The reverse was decorated with a blindfold Cupid bound to a laurel tree, and beside the tree a violin with its bow and a music stand, its voluptuous outline brushed by the tips of Cupid’s wing feathers.
“It is very well executed, madonna.” The composition was perfect, the tree arching over the figure of the god and its curve reflected in the angle of his body as he pulled at his bonds. All was fluid, windblown, captured on the edge of change, so you felt that if you closed your eyes for a second, the next time you looked, the image would be different. I could not equate its grace with Gideon’s huge, bony hands, his flat-tipped fingers and scuffed knuckles.
“How do you read it?” madonna demanded.
“I must defer to you in that, madonna. You have the benefit of a superior education.”
“Absolute nonsense. When we first met you matched me quote for quote from Dante, and your Greek is…quite subtle.”

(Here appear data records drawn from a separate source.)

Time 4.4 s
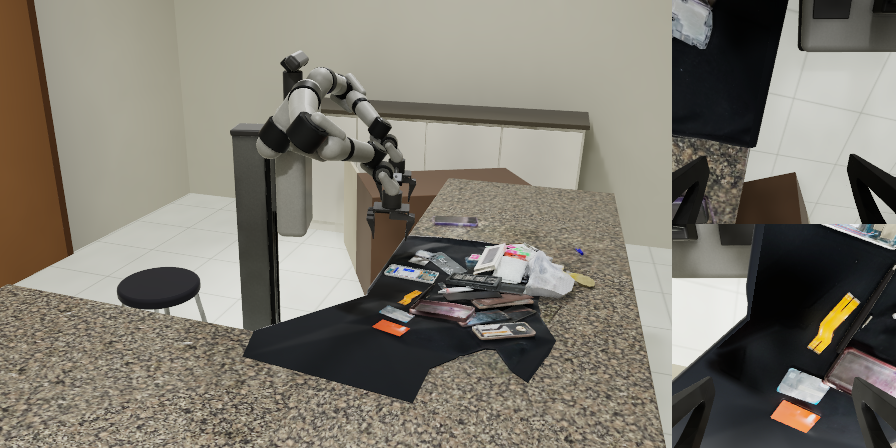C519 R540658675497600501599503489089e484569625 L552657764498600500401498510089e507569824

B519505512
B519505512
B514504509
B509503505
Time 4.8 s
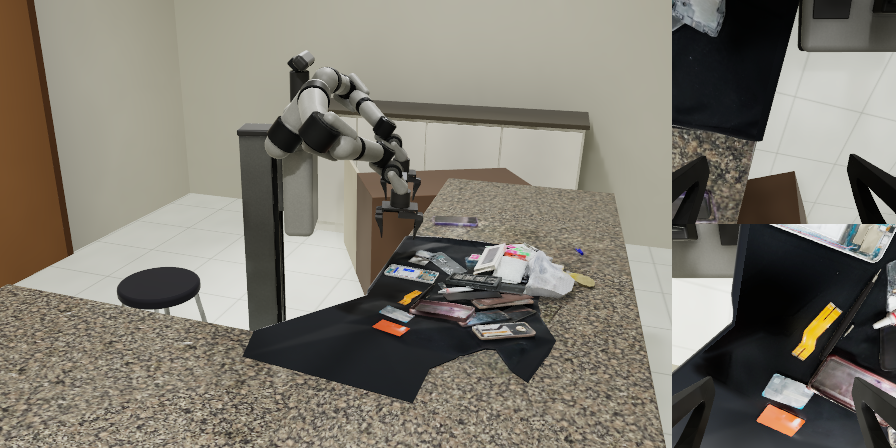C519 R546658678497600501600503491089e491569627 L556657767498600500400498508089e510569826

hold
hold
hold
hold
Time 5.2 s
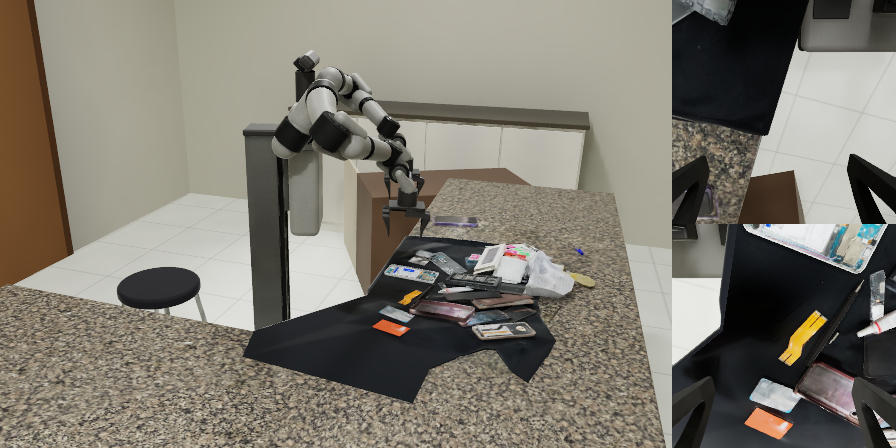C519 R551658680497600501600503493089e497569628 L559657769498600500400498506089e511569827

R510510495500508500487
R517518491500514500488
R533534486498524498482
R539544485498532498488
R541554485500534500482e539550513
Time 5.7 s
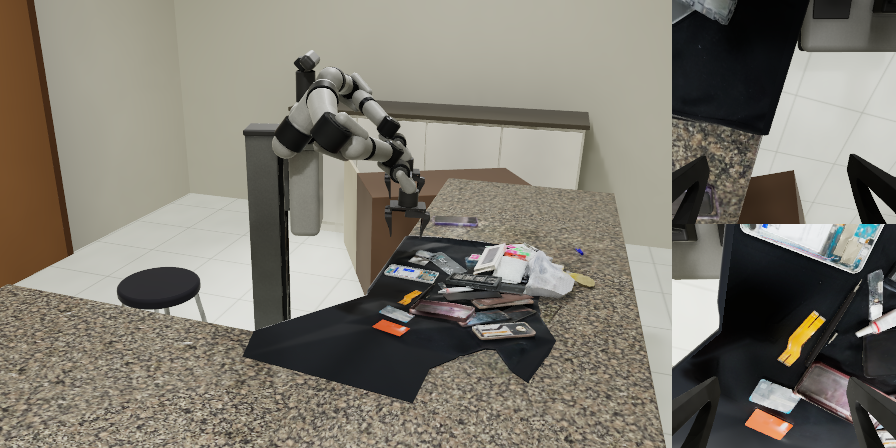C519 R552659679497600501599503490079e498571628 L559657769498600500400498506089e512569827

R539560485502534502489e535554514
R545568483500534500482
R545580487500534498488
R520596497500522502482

I thought of Giovanni, and my one Greek joke, and how he and my son and Camilla would be here any day now. “Well,” I began, “Cupid bound to the laurel cautions us against loving unwisely.”
Madonna smiled and nodded, though in the winter light which reached us only through the screen it was hard to tell whether or not her smile reached her eyes. “Go on,” she said.
“The violin, perhaps, represents your illustrious husband as he plays it so well, and the bow his…virility.” I heard Fidelma gasp. “And…the bow points to Cupid, and his wings touch the violin, so he blesses your union, madonna.”